Reported clinical trials have shown no serious adverse side effects in terms of safety assessments. Common side effects of stem cell injection include temporary mild pain, redness, bruising, or irritation at injection sites. No treatment-emergent adverse events (TEAEs) that resulted in death or dropout were reported during the clinical trials. However, some patients considered stem cell injections unduly burdensome and asked for the implantation of a penile prosthesis instead [63]. In the case of patients who developed ED after radical prostatectomy, there is no evidence of prostate cancer recurrence after stem cell injections [58].

8. Conclusion

The promising results of preclinical and clinical studies have generated considerable interest in SCT for ED. SCT has the potential to become a regenerative treatment option for ED patients who are unresponsive to PDE-5 inhibitors. The primary mechanism behind SCT’s ability to improve erectile function is likely due to paracrine effects, with engraftment and cellular differentiation playing an ancillary role. The optimal dosage, frequency, and maintenance schedule for SC therapy for ED have yet to be established [30]. Large-scale clinical trials with sham controls are necessary to assess the long-term safety and efficacy of SCT for ED. Additionally, the ethical considerations surrounding the application of SCs for men with ED remain challenging.

9. Expert opinion

Stem cell therapy has emerged as a promising therapeutic option for patients with ED. Although the therapy has limited success in tissue reconstruction and cell replacement its paracrine regenerative effect has been found to improve erectile function. MSCs from different sources have been studied, with BM-MSCs, ADSCs, and SVF being the most widely investigated. The harvesting of stem cells involves a minor surgical procedure under local anesthesia, with bone marrow or adipose tissue being processed according to various protocols. To prevent potential immune reactions, only autologous adult stem cells have been used in human clinical trials thus far.

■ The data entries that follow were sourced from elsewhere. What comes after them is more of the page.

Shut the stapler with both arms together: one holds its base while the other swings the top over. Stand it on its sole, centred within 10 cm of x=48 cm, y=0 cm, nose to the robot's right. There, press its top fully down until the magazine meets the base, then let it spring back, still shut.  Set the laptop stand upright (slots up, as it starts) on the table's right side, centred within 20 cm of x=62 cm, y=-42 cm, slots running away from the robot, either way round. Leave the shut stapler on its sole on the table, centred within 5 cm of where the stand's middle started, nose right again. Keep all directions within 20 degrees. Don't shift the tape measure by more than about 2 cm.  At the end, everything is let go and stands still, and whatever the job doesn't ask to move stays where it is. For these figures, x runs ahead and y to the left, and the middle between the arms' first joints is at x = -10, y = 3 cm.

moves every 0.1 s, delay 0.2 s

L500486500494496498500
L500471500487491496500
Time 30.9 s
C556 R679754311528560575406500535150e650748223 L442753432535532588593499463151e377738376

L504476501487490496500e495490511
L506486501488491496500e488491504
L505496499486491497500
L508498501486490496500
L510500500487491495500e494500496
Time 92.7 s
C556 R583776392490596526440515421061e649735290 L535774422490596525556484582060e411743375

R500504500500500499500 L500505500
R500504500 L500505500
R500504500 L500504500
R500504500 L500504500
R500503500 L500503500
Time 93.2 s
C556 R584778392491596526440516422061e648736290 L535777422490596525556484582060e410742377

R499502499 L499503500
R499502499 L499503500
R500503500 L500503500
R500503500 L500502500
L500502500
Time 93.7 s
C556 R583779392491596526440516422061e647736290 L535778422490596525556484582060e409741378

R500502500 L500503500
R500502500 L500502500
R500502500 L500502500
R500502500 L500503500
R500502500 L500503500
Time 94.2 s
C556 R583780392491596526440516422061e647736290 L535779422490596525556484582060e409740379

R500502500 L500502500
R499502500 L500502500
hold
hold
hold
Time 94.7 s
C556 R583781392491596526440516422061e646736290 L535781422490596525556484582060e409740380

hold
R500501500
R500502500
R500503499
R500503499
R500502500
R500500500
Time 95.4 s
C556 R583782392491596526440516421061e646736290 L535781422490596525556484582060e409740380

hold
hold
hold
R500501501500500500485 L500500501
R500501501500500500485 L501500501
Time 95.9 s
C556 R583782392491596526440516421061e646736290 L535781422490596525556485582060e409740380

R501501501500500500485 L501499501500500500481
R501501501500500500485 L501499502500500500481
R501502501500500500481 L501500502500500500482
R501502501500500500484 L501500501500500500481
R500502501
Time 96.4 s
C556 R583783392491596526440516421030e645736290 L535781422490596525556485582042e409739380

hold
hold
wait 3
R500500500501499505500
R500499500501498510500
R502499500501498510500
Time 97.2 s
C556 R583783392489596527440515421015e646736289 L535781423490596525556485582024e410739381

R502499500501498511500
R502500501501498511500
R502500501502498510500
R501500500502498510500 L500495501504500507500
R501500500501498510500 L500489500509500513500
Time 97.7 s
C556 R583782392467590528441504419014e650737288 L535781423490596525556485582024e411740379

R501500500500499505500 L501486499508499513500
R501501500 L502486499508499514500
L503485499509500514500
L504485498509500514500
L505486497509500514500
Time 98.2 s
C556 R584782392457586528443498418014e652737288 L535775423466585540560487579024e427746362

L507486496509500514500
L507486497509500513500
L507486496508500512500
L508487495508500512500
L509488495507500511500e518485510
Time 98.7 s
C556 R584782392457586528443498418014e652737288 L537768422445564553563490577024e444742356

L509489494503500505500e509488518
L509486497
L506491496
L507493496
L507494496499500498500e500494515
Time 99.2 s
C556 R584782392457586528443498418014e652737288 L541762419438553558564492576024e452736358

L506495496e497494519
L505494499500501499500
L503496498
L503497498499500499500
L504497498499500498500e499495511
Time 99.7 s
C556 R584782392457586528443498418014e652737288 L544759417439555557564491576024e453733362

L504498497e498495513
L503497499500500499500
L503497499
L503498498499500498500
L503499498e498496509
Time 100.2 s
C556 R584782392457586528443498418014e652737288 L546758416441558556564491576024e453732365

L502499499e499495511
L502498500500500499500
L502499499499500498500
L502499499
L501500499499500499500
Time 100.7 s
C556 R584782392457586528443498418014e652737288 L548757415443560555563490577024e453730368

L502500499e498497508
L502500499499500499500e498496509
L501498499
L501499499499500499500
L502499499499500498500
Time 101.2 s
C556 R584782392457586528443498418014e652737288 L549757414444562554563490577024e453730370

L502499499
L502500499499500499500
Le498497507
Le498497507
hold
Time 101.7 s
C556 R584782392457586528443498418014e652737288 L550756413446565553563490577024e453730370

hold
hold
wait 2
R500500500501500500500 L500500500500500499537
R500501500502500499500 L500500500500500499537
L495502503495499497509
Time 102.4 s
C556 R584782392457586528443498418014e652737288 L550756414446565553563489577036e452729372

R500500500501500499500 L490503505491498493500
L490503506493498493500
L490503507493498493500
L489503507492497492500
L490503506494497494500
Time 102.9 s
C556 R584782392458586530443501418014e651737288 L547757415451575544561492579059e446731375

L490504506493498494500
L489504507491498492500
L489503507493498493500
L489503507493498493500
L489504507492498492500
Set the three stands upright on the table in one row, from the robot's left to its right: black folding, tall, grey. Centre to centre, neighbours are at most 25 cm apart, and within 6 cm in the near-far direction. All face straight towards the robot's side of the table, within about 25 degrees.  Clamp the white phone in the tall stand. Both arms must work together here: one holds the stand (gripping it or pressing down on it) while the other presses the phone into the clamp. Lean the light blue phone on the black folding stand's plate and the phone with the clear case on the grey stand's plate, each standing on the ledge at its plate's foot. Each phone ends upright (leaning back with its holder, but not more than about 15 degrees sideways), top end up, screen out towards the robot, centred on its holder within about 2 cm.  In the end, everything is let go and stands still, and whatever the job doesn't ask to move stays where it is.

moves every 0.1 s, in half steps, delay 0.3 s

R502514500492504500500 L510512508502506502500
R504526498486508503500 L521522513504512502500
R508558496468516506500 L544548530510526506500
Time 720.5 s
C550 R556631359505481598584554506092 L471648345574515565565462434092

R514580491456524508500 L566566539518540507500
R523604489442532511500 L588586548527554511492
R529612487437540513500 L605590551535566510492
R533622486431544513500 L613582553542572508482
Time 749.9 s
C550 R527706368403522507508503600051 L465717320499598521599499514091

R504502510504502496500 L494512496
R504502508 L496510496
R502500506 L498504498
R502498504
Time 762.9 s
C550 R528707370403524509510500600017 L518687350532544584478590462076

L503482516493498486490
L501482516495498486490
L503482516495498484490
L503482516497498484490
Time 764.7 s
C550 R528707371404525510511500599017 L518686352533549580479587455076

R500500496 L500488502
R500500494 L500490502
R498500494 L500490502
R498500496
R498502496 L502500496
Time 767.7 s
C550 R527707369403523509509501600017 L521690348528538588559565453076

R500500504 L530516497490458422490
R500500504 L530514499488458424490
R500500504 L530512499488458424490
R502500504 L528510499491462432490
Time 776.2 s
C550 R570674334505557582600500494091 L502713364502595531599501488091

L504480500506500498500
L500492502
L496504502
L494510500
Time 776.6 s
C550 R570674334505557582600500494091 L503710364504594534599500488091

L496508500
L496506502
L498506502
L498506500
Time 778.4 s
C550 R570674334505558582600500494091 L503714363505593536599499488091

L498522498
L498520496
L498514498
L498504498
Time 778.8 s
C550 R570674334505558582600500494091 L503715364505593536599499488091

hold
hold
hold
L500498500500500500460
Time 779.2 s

Alternatively, the human placenta is an abundant source of stem cells, containing comparably young and healthy cells that are highly responsive to various stimuli. Human placental-derived stem cells have low rejection potential, making them an ideal candidate for allogeneic cell therapy. The mechanism behind the regenerative effects of hPSCs is still being studied, along with their potential applications in various types of ED[23]. Despite the advantages of hPSCs, it is important to note that the clinical use of these cells has raises ethical concerns. More studies are required to determine the potential benefits and risks of hPSC therapy for ED patients.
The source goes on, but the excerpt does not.